The DSCC, the vacating incumbent, Planned Parenthood and a host of other big interest groups did try and clear the field for Markey. We can’t argue with that, and you would be right that we could’ve benefited from a bigger field there.
JimC says
n/t
jconway says
Undecides break for the challenger, and who do you think Falchuck and McCormick voters will pick as a second choice? More of them will pick Baker than Coakley. You’ll see these polls start to shift his direction as they did at this point in her race against Brown.
By all means-she is down and against the corner and needs our help, not trying to discourage simply trying to get my fellow Dems to wake up as I did before Brown. I don’t want that same night to repeat itself.
merrimackguy says
Independents get less votes in close races.
I think all the leaning undecideds have “come home to roost.” leaving only a small number out there.
Trend is against the President, against the incumbent (which one could read here to mean party).
GOTV could prevail though. Can be worth +3 or 4 and I think that would be enough.
dasox1 says
I think that we have to be prepared for MC to slightly underperform her final poll numbers. I expect some of her soft support will be lost either because they won’t actually vote, or because they will change their minds at the last minute. Also, I agree, that in this environment (even in this blue state) that independents and undecideds will break for the perceived challenger which is clearly Baker, in this case. Rightly or wrongly, he’s the “outsider” in the voters’ minds. She is from the governor’s and president’s party, and she’s a current office holder. I’m deeply concerned that a lack of excitement is going to hinder the GOTV efforts. I hope I’m wrong, and that she pulls it out but the signs don’t look good. If there’s some way that the undecideds move towards her in the next couple weeks, perhaps she can pull it out. I have this sinking feeling that if she’s going to win this race that she needs to be much closer to 47 or 48%, instead of hovering around 43% (polling avg). Also, I’ve seen a couple of polls (WBUR, and Globe) that show her with negatives just above or just below 40%, and Bakers negatives in the high 20’s%. That delta (10%-12%) in the unfavorable number is not good.
SomervilleTom says
I’ve been robocalled twice by apparently legitimate polls regarding this race.
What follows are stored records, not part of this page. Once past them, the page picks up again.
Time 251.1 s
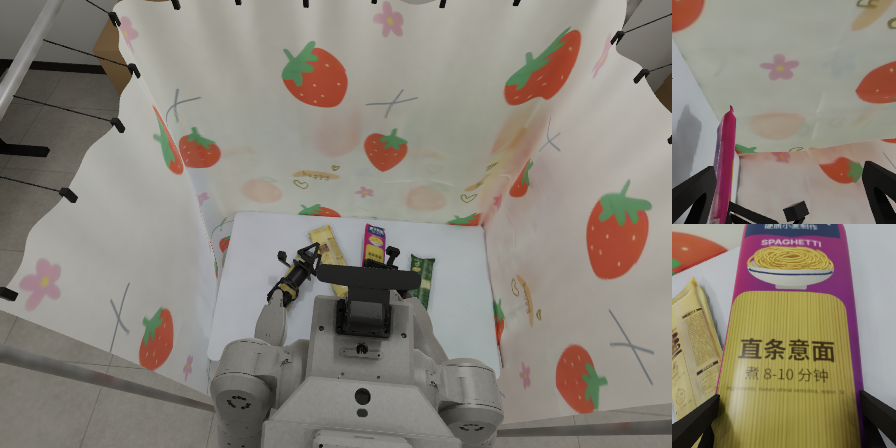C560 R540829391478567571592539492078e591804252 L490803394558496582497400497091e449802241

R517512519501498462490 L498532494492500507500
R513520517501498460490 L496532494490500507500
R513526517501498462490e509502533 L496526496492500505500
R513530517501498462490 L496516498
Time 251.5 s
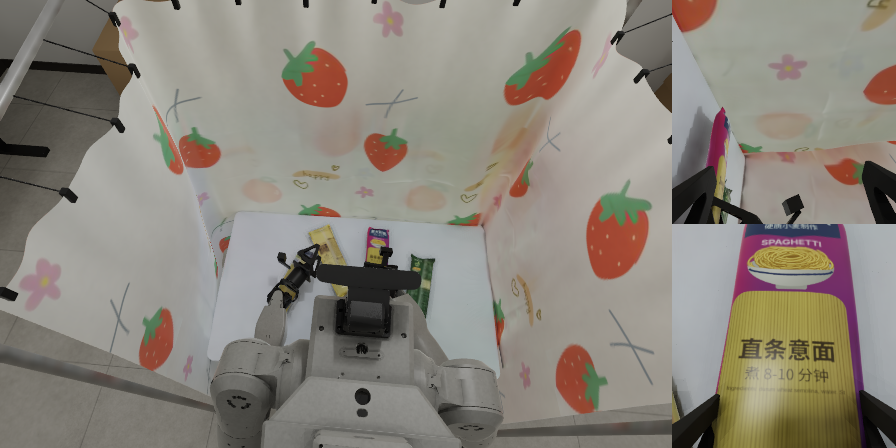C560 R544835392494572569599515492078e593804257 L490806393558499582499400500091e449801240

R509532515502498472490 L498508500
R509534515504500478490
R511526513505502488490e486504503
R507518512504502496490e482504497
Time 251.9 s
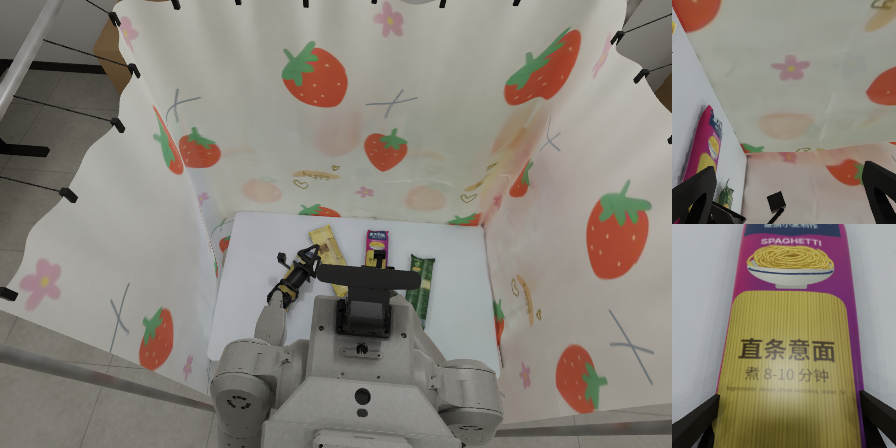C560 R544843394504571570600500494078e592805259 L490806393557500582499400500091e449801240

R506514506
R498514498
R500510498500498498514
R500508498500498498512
After confirming that I am a Democrat who is likely to vote and who cares about the election, the poll DID NOT ALLOW me to say “None of the above”. Instead, the poll allowed me to choose either one of the candidates on the ballot or “undecided”.
Some number of people will, like me, pull a ballot, either blank the governor’s race or write in somebody not on the ballot, and vote for the other offices. I don’t know how many “undecided” voters are like me, but the poll is reporting incorrect results for that segment.
SomervilleTom says
Everyone else did NOT “step aside”.
One candidate (Ms. DelFranco) attempted to make the ballot and failed — miserably. She was not “blocked” by some cabal, she was not the victim of any vast conspiracy, no “collective” decided against her.
She was unable to persuade even 15% of the delegates to vote for her. I see that as little different from running, and losing, a contested primary — except that it happened sooner and wasted less political capital getting to the same result.
An “anointed” candidate, in my view, is a candidate who ensures that he or she is nominated by bypassing or subverting the processes in place that govern our nominations. Elizabeth Warren was NOT anointed.